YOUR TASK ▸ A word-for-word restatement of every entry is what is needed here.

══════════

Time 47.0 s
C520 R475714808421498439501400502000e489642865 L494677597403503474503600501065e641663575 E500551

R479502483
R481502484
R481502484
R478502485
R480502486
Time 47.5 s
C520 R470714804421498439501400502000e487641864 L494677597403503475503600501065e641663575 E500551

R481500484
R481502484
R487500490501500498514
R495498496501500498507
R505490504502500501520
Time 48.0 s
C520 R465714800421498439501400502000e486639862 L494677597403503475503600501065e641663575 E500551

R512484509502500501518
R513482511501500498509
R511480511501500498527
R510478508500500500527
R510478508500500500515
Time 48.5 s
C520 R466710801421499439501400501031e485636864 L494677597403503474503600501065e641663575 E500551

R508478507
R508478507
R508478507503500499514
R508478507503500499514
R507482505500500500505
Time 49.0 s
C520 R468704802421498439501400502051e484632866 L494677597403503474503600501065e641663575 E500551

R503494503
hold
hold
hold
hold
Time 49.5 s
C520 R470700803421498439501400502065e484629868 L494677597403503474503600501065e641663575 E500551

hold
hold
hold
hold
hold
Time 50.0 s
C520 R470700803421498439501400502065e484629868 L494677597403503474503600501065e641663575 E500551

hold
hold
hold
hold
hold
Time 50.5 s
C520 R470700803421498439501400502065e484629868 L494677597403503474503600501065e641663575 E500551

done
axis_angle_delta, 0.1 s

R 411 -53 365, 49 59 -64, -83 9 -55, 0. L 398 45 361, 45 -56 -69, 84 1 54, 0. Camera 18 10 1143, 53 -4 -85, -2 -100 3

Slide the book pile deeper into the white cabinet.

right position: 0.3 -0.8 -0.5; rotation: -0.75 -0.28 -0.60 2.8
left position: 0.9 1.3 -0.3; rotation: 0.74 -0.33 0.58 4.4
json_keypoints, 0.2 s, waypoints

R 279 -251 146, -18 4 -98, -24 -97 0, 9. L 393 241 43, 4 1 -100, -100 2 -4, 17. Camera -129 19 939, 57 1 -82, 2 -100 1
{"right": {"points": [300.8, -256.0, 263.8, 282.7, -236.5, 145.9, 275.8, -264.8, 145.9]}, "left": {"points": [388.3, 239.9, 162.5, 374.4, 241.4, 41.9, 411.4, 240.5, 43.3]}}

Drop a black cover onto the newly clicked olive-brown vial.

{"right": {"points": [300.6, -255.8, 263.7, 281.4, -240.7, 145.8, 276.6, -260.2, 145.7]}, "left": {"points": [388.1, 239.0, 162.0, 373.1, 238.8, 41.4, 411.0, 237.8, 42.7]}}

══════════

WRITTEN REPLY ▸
Time 47.0 s
C520 R475714808421498439501400502000e489642865 L494677597403503474503600501065e641663575 E500551

R479502483
R481502484
R481502484
R478502485
R480502486
Time 47.5 s
C520 R470714804421498439501400502000e487641864 L494677597403503475503600501065e641663575 E500551

R481500484
R481502484
R487500490501500498514
R495498496501500498507
R505490504502500501520
Time 48.0 s
C520 R465714800421498439501400502000e486639862 L494677597403503475503600501065e641663575 E500551

R512484509502500501518
R513482511501500498509
R511480511501500498527
R510478508500500500527
R510478508500500500515
Time 48.5 s
C520 R466710801421499439501400501031e485636864 L494677597403503474503600501065e641663575 E500551

R508478507
R508478507
R508478507503500499514
R508478507503500499514
R507482505500500500505
Time 49.0 s
C520 R468704802421498439501400502051e484632866 L494677597403503474503600501065e641663575 E500551

R503494503
hold
hold
hold
hold
Time 49.5 s
C520 R470700803421498439501400502065e484629868 L494677597403503474503600501065e641663575 E500551

hold
hold
hold
hold
hold
Time 50.0 s
C520 R470700803421498439501400502065e484629868 L494677597403503474503600501065e641663575 E500551

hold
hold
hold
hold
hold
Time 50.5 s
C520 R470700803421498439501400502065e484629868 L494677597403503474503600501065e641663575 E500551

done
axis_angle_delta, 0.1 s

R 411 -53 365, 49 59 -64, -83 9 -55, 0. L 398 45 361, 45 -56 -69, 84 1 54, 0. Camera 18 10 1143, 53 -4 -85, -2 -100 3

Slide the book pile deeper into the white cabinet.

right position: 0.3 -0.8 -0.5; rotation: -0.75 -0.28 -0.60 2.8
left position: 0.9 1.3 -0.3; rotation: 0.74 -0.33 0.58 4.4
json_keypoints, 0.2 s, waypoints

R 279 -251 146, -18 4 -98, -24 -97 0, 9. L 393 241 43, 4 1 -100, -100 2 -4, 17. Camera -129 19 939, 57 1 -82, 2 -100 1
{"right": {"points": [300.8, -256.0, 263.8, 282.7, -236.5, 145.9, 275.8, -264.8, 145.9]}, "left": {"points": [388.3, 239.9, 162.5, 374.4, 241.4, 41.9, 411.4, 240.5, 43.3]}}

Drop a black cover onto the newly clicked olive-brown vial.

{"right": {"points": [300.6, -255.8, 263.7, 281.4, -240.7, 145.8, 276.6, -260.2, 145.7]}, "left": {"points": [388.1, 239.0, 162.0, 373.1, 238.8, 41.4, 411.0, 237.8, 42.7]}}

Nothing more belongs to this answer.